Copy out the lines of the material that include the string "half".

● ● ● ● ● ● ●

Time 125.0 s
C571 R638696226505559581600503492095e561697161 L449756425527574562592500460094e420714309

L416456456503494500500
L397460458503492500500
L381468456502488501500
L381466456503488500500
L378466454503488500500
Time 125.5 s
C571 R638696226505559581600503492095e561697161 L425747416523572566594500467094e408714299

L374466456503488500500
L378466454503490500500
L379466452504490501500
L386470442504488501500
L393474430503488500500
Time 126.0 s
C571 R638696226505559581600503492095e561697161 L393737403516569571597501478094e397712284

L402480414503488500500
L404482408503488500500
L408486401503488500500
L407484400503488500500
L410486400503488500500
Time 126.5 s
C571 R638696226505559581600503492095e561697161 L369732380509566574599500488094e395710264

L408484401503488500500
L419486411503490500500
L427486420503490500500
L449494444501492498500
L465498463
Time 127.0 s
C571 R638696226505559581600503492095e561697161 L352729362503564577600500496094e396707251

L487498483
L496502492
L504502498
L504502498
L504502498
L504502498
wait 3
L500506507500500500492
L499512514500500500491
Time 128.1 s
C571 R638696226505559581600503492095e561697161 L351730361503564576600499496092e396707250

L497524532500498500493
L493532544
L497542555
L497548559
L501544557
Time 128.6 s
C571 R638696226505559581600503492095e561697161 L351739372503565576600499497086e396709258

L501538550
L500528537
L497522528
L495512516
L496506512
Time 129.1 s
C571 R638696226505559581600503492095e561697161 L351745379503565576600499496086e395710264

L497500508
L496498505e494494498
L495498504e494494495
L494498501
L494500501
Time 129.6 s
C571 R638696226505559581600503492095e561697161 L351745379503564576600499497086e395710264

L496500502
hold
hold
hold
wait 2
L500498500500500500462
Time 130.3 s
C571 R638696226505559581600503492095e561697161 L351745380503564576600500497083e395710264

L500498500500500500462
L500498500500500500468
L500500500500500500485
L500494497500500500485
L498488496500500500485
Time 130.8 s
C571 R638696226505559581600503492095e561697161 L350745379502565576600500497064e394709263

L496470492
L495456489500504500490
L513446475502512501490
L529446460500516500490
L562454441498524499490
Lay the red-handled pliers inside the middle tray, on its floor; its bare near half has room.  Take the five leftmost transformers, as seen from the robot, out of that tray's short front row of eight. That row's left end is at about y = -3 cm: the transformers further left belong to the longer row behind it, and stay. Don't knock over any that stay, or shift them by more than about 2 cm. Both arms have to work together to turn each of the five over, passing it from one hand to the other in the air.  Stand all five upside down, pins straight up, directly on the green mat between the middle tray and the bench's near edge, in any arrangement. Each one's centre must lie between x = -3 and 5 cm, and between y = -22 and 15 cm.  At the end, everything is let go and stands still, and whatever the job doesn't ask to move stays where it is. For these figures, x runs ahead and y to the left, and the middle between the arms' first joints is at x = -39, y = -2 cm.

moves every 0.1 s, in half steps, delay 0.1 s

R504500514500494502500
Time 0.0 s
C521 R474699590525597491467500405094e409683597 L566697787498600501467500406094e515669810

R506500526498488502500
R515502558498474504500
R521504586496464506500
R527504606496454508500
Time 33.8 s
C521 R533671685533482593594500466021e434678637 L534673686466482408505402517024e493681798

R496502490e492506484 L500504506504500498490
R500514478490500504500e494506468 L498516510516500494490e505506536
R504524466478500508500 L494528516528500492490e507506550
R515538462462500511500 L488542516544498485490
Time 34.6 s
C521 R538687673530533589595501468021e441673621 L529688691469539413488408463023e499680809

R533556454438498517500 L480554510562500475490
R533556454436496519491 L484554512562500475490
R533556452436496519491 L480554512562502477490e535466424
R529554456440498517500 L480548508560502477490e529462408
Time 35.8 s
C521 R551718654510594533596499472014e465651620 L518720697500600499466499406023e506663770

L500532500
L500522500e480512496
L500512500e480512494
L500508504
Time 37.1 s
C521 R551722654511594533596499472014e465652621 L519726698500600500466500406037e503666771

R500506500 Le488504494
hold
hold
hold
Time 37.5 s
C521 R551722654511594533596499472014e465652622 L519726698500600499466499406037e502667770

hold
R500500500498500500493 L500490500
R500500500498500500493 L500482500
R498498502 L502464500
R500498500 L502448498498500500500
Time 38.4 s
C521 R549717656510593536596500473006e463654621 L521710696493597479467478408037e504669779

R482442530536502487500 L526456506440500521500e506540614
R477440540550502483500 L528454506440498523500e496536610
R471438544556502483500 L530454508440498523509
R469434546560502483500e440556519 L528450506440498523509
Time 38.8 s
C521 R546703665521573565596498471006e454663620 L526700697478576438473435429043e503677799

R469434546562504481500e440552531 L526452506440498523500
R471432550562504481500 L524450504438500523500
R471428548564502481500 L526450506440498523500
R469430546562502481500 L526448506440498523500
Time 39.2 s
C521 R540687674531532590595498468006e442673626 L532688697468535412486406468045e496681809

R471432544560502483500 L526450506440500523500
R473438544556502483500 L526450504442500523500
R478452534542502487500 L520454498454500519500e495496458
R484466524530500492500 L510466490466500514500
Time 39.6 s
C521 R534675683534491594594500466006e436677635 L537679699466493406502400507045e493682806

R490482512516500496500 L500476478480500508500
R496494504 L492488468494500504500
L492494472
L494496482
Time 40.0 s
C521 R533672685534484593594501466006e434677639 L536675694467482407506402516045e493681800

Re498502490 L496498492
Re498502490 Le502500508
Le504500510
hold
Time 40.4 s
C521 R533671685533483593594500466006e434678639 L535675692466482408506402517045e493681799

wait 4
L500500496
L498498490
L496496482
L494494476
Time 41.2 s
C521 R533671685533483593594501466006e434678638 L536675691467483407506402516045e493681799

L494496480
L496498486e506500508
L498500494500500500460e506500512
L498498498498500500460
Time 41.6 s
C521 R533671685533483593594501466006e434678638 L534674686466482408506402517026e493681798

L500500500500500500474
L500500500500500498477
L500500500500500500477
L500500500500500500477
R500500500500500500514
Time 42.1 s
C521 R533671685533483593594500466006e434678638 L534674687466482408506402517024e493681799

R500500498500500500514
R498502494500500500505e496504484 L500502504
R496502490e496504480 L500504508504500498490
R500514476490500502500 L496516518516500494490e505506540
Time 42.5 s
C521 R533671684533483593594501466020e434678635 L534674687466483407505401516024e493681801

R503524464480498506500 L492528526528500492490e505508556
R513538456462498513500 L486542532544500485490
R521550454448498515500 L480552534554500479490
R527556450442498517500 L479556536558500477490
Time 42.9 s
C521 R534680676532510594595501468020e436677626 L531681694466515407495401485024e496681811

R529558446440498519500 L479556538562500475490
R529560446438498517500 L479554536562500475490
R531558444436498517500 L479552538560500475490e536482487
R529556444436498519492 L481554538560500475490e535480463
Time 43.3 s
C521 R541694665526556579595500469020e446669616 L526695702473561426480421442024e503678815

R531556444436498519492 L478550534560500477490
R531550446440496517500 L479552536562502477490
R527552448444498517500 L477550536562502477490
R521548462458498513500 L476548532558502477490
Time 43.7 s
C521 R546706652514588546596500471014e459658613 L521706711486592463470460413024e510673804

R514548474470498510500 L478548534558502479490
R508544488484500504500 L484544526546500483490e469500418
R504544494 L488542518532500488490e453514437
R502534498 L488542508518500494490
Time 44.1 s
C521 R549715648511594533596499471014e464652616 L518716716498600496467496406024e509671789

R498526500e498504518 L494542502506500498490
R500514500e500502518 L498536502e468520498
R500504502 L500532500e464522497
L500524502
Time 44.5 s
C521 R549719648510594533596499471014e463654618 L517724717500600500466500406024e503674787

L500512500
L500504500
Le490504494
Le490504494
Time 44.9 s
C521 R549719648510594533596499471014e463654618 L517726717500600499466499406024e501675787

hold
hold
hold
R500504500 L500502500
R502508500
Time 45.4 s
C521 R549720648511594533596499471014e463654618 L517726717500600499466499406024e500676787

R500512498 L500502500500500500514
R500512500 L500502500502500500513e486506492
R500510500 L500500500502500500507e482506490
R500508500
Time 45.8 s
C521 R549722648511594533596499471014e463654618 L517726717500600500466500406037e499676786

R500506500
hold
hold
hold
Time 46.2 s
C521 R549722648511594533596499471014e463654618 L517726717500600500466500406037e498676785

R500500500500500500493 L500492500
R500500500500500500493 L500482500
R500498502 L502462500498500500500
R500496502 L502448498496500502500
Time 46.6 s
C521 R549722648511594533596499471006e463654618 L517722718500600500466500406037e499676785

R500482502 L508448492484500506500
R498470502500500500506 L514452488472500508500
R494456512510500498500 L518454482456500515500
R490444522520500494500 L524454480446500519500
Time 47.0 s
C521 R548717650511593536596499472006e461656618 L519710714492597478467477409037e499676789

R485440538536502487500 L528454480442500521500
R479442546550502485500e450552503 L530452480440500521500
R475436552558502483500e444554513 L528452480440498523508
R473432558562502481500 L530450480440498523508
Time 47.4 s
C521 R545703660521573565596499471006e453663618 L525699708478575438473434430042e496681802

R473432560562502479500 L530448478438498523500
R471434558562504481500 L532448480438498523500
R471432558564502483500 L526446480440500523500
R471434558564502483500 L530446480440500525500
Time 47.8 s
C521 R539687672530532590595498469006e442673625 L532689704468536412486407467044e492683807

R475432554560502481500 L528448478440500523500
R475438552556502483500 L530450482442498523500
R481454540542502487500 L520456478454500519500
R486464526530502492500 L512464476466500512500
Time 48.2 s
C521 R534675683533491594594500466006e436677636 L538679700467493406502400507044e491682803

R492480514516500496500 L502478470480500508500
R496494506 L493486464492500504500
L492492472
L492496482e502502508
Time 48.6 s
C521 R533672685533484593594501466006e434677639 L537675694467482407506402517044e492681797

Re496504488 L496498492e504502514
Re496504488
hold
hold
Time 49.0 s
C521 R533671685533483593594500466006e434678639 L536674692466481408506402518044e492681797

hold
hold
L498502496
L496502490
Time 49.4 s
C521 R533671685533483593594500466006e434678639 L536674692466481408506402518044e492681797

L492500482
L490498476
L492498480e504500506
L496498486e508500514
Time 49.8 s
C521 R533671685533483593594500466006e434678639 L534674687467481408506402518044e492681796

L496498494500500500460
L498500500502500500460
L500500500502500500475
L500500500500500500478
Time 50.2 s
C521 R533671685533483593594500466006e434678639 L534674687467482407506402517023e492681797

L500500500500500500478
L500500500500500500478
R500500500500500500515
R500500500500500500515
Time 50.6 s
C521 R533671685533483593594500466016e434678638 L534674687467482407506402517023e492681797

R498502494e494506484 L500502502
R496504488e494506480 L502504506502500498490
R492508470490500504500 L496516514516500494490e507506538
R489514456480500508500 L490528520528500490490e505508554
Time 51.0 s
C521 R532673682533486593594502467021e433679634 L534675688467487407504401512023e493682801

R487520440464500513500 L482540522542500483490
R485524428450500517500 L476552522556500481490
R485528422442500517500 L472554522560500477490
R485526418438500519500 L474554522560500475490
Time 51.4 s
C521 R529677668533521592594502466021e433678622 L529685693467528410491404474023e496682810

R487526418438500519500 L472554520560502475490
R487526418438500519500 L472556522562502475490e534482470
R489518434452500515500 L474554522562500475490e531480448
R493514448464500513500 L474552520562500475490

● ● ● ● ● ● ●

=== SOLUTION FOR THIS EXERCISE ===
Lay the red-handled pliers inside the middle tray, on its floor; its bare near half has room.  Take the five leftmost transformers, as seen from the robot, out of that tray's short front row of eight. That row's left end is at about y = -3 cm: the transformers further left belong to the longer row behind it, and stay. Don't knock over any that stay, or shift them by more than about 2 cm. Both arms have to work together to turn each of the five over, passing it from one hand to the other in the air.  Stand all five upside down, pins straight up, directly on the green mat between the middle tray and the bench's near edge, in any arrangement. Each one's centre must lie between x = -3 and 5 cm, and between y = -22 and 15 cm.  At the end, everything is let go and stands still, and whatever the job doesn't ask to move stays where it is. For these figures, x runs ahead and y to the left, and the middle between the arms' first joints is at x = -39, y = -2 cm.
moves every 0.1 s, in half steps, delay 0.1 s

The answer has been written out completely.